Research commissioned by Nokia of roughly 2,000 business decision‑makers across the United States and Europe finds rising demand driven by an “AI supercycle” is already straining digital infrastructure and could sharply limit the scale of future AI deployments unless networks evolve quickly. According to the study, 88% of U.S. respondents and 78% of European respondents said infrastructure limitations could restrict AI’s scale, and many enterprises report downtime, latency and throughput constraints as live AI use increases. [1][2]
The research describes a fundamental reshaping of traffic patterns away from the traditional downlink‑heavy model dominated by browsing and video towards uplink‑intensive flows as edge devices generate vast volumes of data for upstream AI processing. Nokia’s own analysis of 5G behaviour warns that AI applications , from image generation to continuous voice assistants , can drive significant uplink spikes that existing 5G deployments were not optimised to carry. [1][4]

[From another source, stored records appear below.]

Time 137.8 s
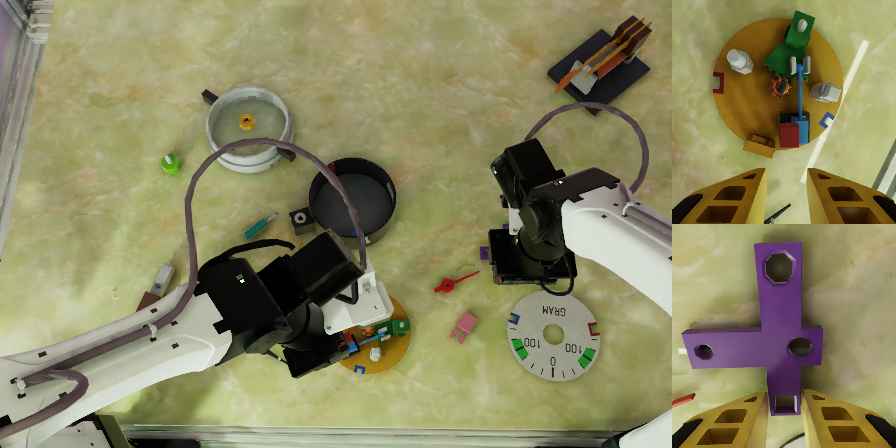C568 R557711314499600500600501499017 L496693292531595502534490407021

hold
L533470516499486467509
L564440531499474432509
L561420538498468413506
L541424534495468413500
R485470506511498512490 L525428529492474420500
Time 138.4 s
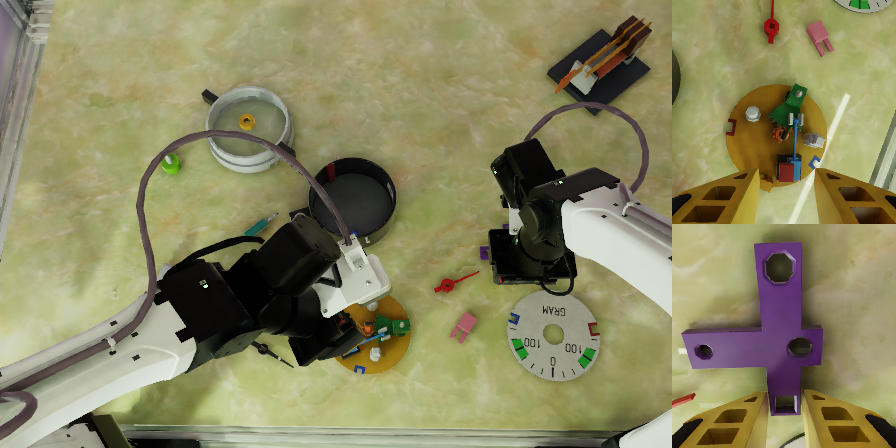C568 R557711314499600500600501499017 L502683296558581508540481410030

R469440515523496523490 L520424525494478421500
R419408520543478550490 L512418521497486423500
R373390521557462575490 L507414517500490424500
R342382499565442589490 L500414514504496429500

European business leaders in the survey were particularly blunt about readiness and sovereignty: 86% believe current networks are not ready for mass AI adoption and nearly 29% warned infrastructure constraints could force them to relocate AI workloads abroad, potentially undermining digital sovereignty. Security concerns are rising in parallel, with more than 80% of respondents across sectors saying AI introduces new risks and naming cybersecurity among the top AI use cases. [1][2]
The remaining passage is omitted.